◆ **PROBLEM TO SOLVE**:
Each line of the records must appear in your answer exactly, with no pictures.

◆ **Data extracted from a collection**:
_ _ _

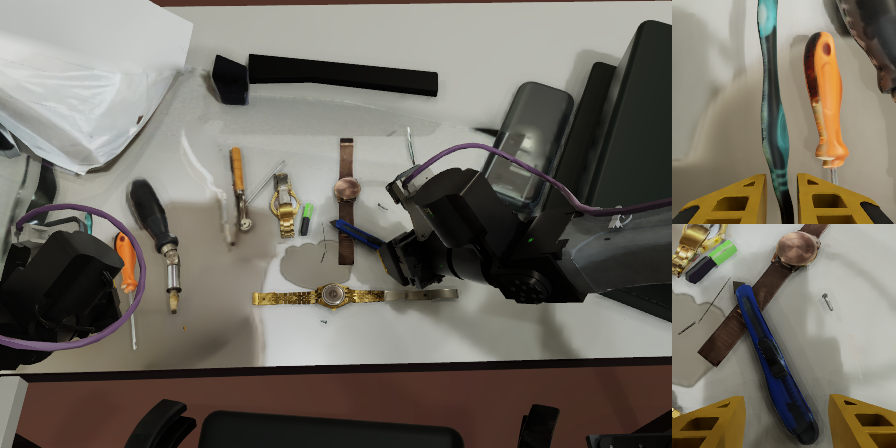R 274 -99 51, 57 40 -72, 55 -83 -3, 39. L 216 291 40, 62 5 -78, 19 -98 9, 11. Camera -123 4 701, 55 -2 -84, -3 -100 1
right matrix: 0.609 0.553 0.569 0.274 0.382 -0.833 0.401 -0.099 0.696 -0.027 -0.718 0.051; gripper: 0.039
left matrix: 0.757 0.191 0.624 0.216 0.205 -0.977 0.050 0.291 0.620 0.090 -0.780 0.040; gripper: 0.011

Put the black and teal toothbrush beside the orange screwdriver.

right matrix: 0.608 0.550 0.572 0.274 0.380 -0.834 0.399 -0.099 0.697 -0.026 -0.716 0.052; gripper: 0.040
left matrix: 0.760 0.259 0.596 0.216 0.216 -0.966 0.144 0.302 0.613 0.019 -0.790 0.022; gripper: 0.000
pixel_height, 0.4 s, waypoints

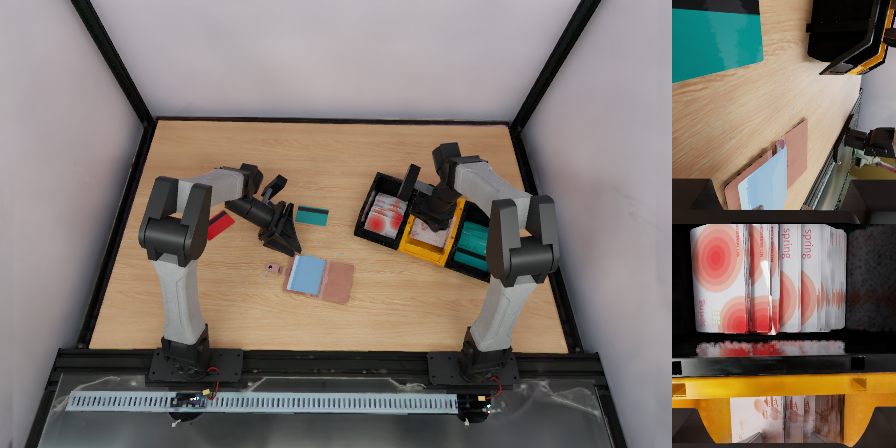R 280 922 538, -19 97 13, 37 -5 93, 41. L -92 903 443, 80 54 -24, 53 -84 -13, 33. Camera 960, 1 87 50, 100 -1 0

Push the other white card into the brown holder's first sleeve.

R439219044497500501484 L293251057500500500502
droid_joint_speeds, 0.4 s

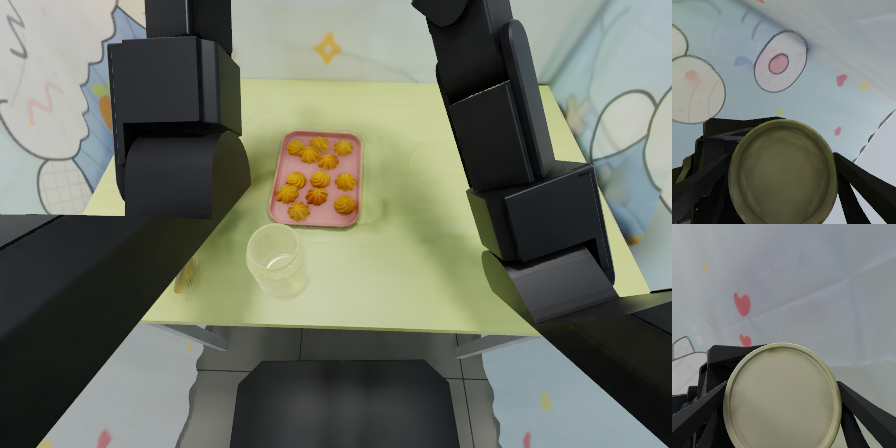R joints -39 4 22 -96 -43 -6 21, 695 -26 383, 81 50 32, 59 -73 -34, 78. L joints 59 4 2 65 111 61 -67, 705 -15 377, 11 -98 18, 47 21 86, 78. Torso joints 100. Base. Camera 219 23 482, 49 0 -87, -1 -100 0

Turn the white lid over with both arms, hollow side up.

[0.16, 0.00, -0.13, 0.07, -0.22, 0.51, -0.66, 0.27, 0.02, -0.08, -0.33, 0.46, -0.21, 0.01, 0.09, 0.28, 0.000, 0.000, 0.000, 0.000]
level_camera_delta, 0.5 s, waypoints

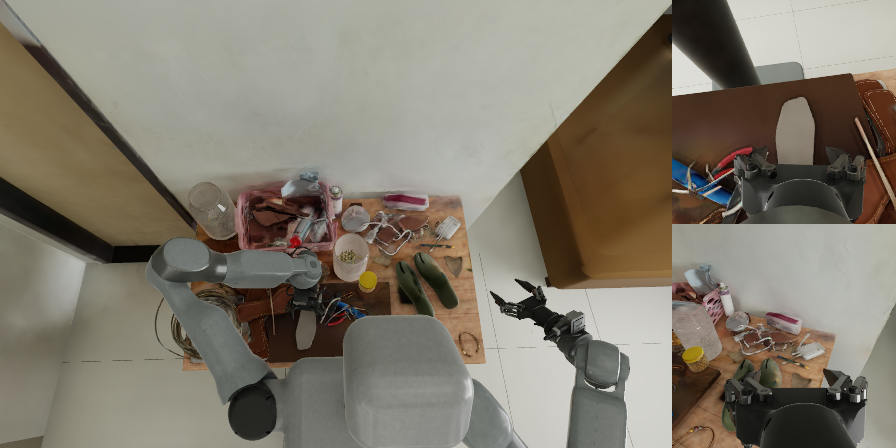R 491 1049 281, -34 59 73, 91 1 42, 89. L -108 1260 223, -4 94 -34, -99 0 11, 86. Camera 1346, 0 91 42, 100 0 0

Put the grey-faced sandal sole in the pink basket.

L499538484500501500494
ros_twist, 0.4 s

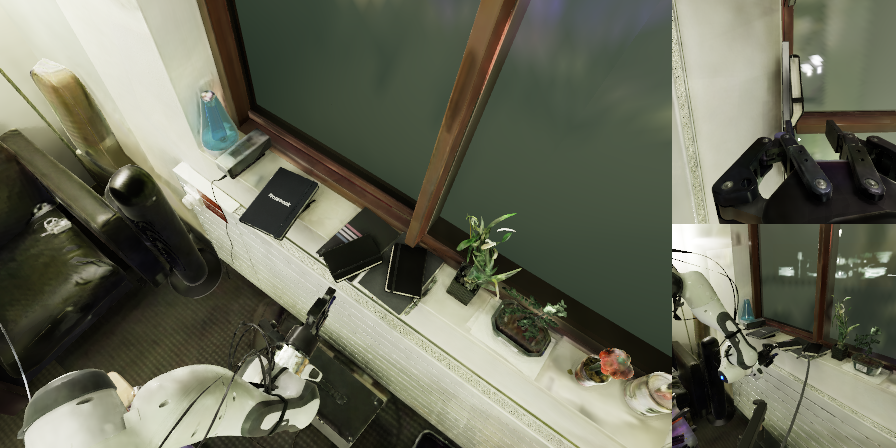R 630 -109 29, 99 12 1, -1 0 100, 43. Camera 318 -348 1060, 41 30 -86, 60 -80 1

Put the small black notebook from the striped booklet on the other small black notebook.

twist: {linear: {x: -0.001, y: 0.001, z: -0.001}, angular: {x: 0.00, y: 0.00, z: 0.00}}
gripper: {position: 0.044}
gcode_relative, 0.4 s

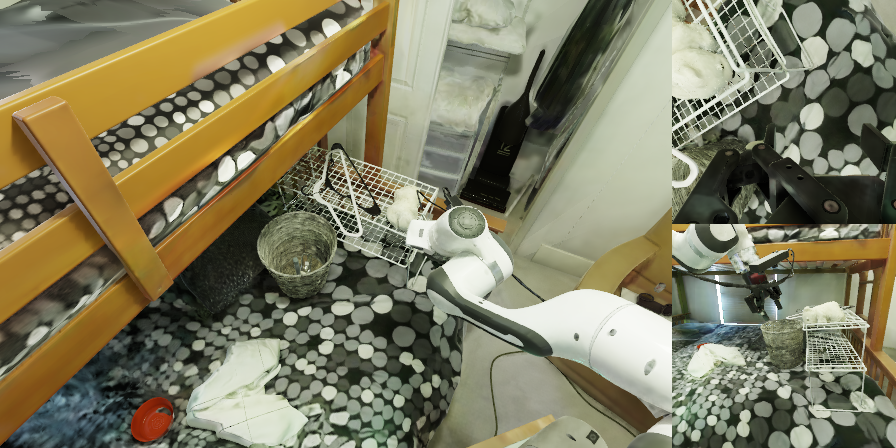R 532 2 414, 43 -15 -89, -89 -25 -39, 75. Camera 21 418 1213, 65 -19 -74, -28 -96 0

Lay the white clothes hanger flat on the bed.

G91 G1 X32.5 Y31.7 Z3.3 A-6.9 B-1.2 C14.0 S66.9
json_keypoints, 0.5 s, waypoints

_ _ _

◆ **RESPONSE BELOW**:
R 274 -99 51, 57 40 -72, 55 -83 -3, 39. L 216 291 40, 62 5 -78, 19 -98 9, 11. Camera -123 4 701, 55 -2 -84, -3 -100 1
right matrix: 0.609 0.553 0.569 0.274 0.382 -0.833 0.401 -0.099 0.696 -0.027 -0.718 0.051; gripper: 0.039
left matrix: 0.757 0.191 0.624 0.216 0.205 -0.977 0.050 0.291 0.620 0.090 -0.780 0.040; gripper: 0.011

Put the black and teal toothbrush beside the orange screwdriver.

right matrix: 0.608 0.550 0.572 0.274 0.380 -0.834 0.399 -0.099 0.697 -0.026 -0.716 0.052; gripper: 0.040
left matrix: 0.760 0.259 0.596 0.216 0.216 -0.966 0.144 0.302 0.613 0.019 -0.790 0.022; gripper: 0.000
pixel_height, 0.4 s, waypoints

R 280 922 538, -19 97 13, 37 -5 93, 41. L -92 903 443, 80 54 -24, 53 -84 -13, 33. Camera 960, 1 87 50, 100 -1 0

Push the other white card into the brown holder's first sleeve.

R439219044497500501484 L293251057500500500502
droid_joint_speeds, 0.4 s

R joints -39 4 22 -96 -43 -6 21, 695 -26 383, 81 50 32, 59 -73 -34, 78. L joints 59 4 2 65 111 61 -67, 705 -15 377, 11 -98 18, 47 21 86, 78. Torso joints 100. Base. Camera 219 23 482, 49 0 -87, -1 -100 0

Turn the white lid over with both arms, hollow side up.

[0.16, 0.00, -0.13, 0.07, -0.22, 0.51, -0.66, 0.27, 0.02, -0.08, -0.33, 0.46, -0.21, 0.01, 0.09, 0.28, 0.000, 0.000, 0.000, 0.000]
level_camera_delta, 0.5 s, waypoints

R 491 1049 281, -34 59 73, 91 1 42, 89. L -108 1260 223, -4 94 -34, -99 0 11, 86. Camera 1346, 0 91 42, 100 0 0

Put the grey-faced sandal sole in the pink basket.

L499538484500501500494
ros_twist, 0.4 s

R 630 -109 29, 99 12 1, -1 0 100, 43. Camera 318 -348 1060, 41 30 -86, 60 -80 1

Put the small black notebook from the striped booklet on the other small black notebook.

twist: {linear: {x: -0.001, y: 0.001, z: -0.001}, angular: {x: 0.00, y: 0.00, z: 0.00}}
gripper: {position: 0.044}
gcode_relative, 0.4 s

R 532 2 414, 43 -15 -89, -89 -25 -39, 75. Camera 21 418 1213, 65 -19 -74, -28 -96 0

Lay the white clothes hanger flat on the bed.

G91 G1 X32.5 Y31.7 Z3.3 A-6.9 B-1.2 C14.0 S66.9
json_keypoints, 0.5 s, waypoints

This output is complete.